Министр пояснил, что врачи тоже должны, по постановлению, ехать в районы и нам предлагают новые должности — быть главными врачами районов. Направления уже распределены, мне выделено место главного врача в поселке Лоухи, около трехсот километров к северу от Петрозаводска. Вот тебе на! Мы были ошарашены. Правильно ожидал я неприятности от начальства, но все-таки не такой большой.

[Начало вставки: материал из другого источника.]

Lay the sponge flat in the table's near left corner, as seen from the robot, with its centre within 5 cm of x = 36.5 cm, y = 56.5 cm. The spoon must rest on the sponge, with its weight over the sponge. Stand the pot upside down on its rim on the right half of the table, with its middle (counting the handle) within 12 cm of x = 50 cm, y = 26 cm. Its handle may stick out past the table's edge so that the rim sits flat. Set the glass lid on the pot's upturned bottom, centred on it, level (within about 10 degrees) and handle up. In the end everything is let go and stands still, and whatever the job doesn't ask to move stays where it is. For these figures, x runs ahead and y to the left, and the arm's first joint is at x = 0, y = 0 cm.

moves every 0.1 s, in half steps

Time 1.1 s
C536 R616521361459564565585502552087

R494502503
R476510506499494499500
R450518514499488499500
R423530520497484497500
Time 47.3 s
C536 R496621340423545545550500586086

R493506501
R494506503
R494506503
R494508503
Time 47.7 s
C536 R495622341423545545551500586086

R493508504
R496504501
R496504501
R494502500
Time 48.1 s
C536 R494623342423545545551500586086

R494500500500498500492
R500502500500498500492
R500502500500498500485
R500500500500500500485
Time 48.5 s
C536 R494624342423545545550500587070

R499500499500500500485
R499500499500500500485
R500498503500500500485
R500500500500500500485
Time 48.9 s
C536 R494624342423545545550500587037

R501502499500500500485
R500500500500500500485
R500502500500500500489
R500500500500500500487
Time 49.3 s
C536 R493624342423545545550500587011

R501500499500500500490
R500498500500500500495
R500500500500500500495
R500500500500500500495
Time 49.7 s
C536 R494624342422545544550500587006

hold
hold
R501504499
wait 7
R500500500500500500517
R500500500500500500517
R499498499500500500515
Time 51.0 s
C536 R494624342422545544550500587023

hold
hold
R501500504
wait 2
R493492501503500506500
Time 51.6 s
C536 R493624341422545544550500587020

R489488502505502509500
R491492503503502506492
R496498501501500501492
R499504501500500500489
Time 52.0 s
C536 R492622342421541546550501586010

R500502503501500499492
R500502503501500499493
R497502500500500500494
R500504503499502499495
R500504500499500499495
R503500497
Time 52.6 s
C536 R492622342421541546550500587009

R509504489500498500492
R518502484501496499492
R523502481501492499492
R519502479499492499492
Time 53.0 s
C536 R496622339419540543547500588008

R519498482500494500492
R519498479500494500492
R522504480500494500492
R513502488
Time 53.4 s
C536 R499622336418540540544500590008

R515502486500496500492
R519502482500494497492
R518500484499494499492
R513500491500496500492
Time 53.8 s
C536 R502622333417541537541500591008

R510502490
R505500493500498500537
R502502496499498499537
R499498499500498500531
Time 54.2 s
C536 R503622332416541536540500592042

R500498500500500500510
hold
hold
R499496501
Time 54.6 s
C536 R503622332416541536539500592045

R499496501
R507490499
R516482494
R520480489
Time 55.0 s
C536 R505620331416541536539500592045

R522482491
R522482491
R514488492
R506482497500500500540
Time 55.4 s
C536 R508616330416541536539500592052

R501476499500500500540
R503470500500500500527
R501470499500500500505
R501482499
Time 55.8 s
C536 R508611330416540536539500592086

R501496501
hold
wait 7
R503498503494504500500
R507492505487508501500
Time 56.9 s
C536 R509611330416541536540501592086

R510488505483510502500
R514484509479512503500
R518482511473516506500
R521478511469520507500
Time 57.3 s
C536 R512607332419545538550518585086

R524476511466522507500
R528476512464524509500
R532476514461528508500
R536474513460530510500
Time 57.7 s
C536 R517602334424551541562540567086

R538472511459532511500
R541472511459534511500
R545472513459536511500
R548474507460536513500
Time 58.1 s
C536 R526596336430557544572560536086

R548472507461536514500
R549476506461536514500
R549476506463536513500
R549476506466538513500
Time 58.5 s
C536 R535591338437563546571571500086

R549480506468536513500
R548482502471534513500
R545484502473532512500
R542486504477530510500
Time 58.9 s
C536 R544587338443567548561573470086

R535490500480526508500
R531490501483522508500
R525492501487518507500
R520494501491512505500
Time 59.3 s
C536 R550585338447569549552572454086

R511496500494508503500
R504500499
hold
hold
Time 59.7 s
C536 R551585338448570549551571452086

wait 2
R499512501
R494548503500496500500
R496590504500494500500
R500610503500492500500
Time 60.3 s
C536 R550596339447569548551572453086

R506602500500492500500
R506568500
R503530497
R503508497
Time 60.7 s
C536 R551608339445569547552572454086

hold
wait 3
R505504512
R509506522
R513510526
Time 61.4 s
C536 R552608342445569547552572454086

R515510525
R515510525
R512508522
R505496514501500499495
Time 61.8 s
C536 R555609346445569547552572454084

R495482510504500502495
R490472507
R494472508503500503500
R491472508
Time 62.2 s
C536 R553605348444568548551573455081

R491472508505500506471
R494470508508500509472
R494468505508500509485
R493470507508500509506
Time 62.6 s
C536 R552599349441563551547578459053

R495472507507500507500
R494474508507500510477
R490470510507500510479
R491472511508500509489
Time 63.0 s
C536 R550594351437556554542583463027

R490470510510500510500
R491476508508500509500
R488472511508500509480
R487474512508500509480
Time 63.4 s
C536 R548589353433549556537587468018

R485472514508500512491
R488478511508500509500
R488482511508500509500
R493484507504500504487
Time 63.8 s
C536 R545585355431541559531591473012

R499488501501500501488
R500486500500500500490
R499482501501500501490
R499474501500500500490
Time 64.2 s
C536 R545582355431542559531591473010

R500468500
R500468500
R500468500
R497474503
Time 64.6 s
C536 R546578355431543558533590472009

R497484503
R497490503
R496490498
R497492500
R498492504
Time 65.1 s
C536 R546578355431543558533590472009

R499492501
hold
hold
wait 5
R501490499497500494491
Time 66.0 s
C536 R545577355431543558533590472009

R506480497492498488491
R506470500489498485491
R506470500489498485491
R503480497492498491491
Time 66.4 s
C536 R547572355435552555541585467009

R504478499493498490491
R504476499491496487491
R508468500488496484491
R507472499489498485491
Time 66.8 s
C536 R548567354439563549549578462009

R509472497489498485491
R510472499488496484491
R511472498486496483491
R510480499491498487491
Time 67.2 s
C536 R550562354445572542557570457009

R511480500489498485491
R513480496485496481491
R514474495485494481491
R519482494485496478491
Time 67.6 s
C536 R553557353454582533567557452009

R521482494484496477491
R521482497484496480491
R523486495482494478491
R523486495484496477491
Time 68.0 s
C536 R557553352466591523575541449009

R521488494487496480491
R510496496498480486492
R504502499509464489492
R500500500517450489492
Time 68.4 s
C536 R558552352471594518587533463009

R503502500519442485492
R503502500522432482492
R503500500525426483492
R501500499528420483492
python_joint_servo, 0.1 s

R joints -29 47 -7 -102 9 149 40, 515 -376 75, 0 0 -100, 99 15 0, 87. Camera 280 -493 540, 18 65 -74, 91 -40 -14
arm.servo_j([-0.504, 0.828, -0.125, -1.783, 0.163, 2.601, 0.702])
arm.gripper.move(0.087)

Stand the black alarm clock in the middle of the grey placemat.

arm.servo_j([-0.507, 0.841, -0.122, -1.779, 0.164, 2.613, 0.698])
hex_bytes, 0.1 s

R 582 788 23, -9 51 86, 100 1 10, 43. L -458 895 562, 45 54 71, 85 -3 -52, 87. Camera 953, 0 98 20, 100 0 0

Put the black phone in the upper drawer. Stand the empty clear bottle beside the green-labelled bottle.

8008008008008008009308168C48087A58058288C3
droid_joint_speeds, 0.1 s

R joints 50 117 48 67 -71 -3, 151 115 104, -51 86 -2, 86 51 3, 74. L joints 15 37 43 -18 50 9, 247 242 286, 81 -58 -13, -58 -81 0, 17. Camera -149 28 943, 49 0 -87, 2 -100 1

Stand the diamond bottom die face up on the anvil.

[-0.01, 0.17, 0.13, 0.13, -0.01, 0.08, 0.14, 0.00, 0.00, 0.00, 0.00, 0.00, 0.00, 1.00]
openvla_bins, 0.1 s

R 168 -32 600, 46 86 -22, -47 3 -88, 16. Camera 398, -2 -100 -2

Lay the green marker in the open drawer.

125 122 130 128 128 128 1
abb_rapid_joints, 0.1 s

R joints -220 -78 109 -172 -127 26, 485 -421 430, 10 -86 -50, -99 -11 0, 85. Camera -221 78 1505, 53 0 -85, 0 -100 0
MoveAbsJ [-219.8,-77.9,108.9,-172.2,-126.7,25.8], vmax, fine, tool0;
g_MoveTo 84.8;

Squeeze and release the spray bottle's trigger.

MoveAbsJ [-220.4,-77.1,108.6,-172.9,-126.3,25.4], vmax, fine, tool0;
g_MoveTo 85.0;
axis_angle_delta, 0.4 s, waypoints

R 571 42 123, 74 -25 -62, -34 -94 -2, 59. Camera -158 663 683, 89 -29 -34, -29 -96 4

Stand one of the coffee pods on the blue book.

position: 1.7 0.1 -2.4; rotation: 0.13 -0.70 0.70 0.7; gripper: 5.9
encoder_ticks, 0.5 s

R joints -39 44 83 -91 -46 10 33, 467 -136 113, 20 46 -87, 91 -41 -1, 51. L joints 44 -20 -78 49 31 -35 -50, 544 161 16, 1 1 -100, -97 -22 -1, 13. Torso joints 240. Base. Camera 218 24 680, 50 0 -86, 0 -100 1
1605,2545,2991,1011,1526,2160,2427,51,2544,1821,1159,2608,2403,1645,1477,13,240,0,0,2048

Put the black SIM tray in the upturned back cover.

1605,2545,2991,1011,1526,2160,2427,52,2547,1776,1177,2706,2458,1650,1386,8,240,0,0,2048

Со смерти Сталина прошло около года. Теперь во главе ЦК был Никита Хрущев, а во главе Совета Министров — Георгий Маленков. Новые вожди выпускали постановление за постановлением, каждое начиналось: «в целях улучшения», «в целях обеспечения», «в целях укрепления». Но, как всегда в Советском Союзе, все делалось коряво и бестолково и получалось так, что после тех «улучшений, обеспечений и укреплений» жизнь людей оставалась тяжелой и продолжала ухудшаться. Вот и теперь, стремясь выполнить новое постановление, местные власти «укрепляли» сельские районы за счет лишения городов их привычных и ценных работников. Посылаемые в районы люди были некомпетентны для работы в сельских условиях. Ну что эти начальники знали о наших административных способностях? Какой из меня главный врач сельского района? Просто мной и другими хотели «заткнуть дырки», чтобы послать в Москву отчет, что постановление выполнено и столько-то специалистов посланы из города в районы. К тому же посылать начали в основном евреев. В Петрозаводске, в «краю непуганых евреев», их стало так много, что от них хотели избавиться.
Нам предложили расписаться в новых назначениях. Ну нет! Я решил, что никуда не поеду:
— Я расписываться не буду и уезжать из Петрозаводска не собираюсь.